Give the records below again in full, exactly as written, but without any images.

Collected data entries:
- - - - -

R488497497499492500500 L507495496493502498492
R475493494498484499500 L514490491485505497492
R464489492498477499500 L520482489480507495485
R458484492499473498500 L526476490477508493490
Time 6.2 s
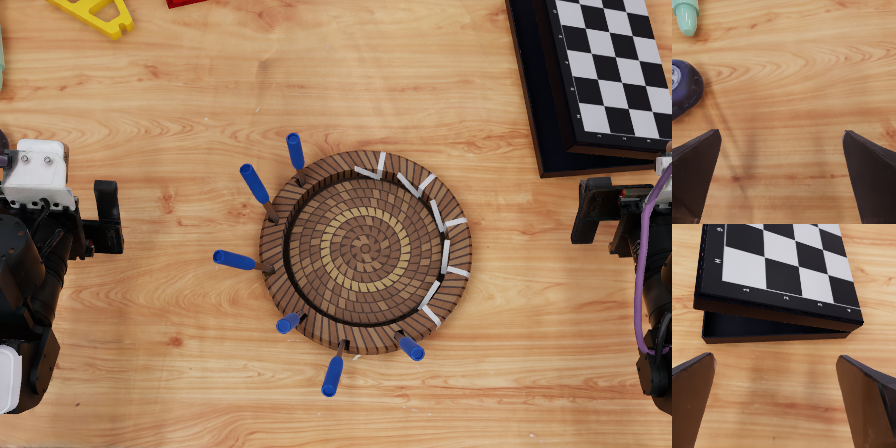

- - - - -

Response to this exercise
R488497497499492500500 L507495496493502498492
R475493494498484499500 L514490491485505497492
R464489492498477499500 L520482489480507495485
R458484492499473498500 L526476490477508493490
Time 6.2 s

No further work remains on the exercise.